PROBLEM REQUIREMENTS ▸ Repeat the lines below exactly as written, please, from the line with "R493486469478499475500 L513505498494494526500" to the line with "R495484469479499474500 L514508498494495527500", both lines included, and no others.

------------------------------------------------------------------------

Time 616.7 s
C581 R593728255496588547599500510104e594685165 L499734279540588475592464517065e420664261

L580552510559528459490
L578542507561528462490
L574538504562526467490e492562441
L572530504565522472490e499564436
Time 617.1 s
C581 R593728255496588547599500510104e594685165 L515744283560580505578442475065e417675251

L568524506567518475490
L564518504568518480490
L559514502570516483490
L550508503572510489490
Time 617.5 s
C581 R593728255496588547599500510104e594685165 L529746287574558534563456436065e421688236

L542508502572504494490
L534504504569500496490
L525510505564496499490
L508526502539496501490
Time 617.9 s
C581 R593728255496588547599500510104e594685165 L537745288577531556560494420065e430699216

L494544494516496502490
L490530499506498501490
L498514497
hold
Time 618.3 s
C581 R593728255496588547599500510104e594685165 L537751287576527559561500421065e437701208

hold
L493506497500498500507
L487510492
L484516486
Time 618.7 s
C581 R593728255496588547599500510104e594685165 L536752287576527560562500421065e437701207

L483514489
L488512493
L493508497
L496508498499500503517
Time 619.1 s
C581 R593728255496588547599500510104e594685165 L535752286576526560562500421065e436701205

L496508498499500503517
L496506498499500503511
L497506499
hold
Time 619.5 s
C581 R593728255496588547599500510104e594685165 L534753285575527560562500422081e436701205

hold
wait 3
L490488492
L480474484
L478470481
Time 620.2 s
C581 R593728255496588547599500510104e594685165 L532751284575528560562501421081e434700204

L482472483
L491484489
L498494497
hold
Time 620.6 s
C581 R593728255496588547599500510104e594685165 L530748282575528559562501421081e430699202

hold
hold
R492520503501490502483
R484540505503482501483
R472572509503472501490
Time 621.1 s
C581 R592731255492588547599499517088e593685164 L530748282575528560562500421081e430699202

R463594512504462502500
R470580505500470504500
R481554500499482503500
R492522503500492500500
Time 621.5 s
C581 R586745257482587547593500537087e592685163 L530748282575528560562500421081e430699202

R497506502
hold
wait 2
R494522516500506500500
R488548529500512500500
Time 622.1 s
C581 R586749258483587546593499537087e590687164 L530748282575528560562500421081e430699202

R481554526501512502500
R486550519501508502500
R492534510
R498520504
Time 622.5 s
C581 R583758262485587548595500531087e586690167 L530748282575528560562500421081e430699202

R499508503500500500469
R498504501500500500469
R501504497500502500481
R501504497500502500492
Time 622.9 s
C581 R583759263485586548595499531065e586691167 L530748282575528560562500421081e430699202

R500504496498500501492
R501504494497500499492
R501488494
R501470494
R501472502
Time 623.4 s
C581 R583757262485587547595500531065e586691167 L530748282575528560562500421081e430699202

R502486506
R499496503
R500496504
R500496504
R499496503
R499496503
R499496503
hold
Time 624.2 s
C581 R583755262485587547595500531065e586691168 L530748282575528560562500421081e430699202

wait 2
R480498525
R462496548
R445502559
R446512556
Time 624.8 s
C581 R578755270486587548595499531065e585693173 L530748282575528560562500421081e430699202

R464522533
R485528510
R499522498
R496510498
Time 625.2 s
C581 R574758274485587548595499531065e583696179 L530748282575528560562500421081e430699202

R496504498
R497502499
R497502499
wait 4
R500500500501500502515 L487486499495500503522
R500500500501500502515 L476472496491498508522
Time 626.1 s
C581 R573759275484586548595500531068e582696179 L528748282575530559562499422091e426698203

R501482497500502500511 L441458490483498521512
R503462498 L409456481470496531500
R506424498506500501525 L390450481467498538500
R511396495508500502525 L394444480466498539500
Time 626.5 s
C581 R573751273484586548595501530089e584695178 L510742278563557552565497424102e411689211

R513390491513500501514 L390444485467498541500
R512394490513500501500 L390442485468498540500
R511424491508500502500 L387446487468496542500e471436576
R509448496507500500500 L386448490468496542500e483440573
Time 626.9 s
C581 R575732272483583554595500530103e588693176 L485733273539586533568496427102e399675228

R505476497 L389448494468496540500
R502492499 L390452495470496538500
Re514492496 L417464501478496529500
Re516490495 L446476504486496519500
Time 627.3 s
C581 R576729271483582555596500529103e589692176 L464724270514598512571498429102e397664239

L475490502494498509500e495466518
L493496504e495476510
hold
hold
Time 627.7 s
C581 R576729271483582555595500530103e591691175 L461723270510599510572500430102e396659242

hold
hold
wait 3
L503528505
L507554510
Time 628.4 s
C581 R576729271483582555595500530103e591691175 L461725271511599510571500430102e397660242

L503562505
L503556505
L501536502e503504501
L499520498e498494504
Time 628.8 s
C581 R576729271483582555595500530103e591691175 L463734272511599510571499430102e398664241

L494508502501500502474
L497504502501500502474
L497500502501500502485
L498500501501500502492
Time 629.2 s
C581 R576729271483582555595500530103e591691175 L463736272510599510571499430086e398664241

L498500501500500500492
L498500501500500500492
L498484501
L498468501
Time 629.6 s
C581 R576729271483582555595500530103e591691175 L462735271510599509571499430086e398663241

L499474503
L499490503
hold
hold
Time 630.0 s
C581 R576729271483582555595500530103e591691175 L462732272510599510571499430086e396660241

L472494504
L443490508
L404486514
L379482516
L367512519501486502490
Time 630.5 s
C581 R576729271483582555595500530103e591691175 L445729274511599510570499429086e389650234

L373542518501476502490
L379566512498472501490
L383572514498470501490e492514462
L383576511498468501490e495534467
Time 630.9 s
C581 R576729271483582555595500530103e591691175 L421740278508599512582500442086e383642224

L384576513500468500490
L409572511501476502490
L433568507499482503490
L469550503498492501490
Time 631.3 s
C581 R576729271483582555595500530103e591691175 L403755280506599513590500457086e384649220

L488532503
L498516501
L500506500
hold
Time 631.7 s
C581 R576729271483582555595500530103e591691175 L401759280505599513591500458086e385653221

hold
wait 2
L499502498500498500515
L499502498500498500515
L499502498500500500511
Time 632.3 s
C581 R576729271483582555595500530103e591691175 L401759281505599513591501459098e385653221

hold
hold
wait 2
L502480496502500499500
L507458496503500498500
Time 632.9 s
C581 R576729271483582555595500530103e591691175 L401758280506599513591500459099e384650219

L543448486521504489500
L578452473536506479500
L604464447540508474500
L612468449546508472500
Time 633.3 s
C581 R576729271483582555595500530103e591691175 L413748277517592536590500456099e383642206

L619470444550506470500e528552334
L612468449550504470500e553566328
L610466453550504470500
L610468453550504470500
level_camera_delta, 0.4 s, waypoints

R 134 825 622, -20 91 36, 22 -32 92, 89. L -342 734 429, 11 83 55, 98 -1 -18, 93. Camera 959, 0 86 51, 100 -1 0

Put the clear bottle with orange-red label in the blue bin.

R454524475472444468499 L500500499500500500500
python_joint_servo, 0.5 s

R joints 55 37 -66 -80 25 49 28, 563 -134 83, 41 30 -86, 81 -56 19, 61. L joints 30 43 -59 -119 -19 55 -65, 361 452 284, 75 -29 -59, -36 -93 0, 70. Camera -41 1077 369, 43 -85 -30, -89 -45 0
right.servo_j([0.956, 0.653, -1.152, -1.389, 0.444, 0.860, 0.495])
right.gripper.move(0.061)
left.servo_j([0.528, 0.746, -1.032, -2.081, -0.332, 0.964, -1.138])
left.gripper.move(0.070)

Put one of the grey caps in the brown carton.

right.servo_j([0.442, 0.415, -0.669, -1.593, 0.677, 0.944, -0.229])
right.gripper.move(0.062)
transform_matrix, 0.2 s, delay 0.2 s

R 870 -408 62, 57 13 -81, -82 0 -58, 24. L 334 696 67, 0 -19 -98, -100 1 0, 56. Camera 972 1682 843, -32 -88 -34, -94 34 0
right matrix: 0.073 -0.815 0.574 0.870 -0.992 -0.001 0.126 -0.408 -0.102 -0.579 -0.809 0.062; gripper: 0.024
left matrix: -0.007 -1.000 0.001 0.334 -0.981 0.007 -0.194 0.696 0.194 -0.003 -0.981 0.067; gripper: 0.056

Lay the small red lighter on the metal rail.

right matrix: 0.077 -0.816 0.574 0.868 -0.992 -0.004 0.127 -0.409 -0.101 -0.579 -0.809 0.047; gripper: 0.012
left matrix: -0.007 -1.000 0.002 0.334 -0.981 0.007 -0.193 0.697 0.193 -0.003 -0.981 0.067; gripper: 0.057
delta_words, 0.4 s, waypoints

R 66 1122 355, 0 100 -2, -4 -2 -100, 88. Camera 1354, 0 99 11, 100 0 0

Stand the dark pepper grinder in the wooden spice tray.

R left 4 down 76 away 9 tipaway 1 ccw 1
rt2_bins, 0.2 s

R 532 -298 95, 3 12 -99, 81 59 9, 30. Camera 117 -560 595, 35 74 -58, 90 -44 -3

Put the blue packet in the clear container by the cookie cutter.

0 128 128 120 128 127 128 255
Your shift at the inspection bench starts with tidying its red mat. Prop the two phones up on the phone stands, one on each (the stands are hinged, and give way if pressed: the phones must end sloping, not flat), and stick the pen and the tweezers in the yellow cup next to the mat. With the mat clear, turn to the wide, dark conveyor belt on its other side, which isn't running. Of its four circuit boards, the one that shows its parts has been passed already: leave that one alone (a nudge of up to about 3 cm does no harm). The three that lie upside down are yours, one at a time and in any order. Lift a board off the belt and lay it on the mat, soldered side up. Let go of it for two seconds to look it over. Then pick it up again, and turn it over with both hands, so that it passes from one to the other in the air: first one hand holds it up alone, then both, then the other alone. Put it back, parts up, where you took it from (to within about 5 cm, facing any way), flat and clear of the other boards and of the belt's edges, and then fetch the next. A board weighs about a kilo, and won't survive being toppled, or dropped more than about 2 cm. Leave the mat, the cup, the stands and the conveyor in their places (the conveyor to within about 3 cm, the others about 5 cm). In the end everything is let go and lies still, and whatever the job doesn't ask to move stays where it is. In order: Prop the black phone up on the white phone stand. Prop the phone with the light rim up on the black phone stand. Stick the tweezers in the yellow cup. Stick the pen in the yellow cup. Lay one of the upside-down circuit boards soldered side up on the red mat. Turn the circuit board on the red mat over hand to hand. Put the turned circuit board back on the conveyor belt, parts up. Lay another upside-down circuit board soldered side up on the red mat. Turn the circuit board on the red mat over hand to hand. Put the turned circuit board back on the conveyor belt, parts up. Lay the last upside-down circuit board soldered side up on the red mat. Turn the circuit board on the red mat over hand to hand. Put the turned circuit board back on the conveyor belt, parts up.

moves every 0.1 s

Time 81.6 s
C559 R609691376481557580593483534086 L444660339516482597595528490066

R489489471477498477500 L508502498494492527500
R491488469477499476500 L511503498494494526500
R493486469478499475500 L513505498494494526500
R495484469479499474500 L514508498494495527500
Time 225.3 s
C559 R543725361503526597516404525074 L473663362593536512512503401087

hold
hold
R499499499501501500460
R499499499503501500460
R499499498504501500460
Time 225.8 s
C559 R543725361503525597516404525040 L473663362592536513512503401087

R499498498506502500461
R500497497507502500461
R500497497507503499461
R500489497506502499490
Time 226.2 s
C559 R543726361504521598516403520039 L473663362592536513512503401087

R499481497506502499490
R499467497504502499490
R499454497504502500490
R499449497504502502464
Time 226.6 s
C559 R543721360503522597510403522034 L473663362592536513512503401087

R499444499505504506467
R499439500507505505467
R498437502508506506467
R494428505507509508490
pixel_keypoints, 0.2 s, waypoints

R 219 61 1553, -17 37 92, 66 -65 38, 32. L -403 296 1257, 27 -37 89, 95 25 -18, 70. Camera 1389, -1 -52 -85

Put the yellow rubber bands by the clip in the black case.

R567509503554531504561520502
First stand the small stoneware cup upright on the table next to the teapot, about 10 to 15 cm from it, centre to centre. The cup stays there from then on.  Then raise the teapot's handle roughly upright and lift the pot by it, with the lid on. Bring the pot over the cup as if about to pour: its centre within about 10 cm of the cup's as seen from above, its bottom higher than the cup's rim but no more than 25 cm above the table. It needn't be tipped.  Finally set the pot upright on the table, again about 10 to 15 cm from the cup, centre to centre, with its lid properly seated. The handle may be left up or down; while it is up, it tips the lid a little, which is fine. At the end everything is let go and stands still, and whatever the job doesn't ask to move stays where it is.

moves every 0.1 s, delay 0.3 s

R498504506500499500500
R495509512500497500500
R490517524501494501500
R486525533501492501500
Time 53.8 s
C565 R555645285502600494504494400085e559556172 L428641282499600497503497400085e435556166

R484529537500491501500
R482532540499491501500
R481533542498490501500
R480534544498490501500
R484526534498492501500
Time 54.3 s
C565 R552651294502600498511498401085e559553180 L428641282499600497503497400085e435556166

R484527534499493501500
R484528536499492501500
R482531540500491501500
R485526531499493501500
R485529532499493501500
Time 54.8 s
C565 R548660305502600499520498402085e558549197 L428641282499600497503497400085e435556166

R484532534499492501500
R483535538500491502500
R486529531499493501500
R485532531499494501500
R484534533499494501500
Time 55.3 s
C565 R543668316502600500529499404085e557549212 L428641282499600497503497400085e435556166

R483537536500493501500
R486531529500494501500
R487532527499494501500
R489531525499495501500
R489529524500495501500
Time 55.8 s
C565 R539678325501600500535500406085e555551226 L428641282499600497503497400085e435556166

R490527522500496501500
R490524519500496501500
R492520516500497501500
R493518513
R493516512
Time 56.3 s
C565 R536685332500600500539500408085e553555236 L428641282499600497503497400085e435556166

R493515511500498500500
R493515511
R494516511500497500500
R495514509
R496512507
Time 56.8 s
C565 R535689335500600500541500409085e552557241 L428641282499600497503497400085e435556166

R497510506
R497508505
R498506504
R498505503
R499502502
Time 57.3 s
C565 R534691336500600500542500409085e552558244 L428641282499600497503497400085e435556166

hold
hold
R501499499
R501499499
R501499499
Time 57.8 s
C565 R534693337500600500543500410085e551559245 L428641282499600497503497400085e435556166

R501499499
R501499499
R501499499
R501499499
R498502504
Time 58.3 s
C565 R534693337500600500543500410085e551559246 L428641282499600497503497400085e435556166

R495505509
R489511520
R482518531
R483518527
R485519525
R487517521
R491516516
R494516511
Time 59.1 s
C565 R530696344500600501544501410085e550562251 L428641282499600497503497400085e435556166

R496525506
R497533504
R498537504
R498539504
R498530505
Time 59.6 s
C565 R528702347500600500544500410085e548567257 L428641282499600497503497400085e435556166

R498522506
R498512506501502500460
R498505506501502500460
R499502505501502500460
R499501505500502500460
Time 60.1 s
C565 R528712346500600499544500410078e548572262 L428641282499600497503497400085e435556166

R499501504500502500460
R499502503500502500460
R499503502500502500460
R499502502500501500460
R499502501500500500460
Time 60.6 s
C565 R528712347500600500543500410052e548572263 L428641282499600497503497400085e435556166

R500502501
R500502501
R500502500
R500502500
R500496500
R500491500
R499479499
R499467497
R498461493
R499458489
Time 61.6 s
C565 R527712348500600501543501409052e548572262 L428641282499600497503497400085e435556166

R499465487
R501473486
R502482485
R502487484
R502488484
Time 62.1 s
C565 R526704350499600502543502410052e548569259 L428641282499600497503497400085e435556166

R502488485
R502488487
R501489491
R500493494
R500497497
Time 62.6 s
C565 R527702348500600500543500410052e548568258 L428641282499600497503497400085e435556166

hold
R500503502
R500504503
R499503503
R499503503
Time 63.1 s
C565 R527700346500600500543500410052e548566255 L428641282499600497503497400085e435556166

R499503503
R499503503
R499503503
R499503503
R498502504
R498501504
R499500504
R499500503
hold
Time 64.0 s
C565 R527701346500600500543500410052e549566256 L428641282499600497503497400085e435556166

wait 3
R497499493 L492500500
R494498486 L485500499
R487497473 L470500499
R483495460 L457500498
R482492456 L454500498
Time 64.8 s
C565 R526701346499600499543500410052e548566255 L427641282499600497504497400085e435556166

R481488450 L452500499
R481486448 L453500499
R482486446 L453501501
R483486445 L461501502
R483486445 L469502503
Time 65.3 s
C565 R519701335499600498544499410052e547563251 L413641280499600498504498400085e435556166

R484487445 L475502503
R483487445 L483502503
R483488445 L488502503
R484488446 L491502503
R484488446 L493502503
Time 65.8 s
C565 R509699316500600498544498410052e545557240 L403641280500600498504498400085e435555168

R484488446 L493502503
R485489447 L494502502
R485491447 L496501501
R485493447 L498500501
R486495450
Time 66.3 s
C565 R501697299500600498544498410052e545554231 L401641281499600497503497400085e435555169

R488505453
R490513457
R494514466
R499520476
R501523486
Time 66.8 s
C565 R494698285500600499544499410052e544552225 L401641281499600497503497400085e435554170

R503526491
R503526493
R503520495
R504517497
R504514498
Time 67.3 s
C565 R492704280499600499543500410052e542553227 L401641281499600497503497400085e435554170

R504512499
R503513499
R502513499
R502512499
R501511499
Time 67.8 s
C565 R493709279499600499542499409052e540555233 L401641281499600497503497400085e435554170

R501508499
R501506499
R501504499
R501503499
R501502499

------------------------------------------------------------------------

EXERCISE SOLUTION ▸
R493486469478499475500 L513505498494494526500
R495484469479499474500 L514508498494495527500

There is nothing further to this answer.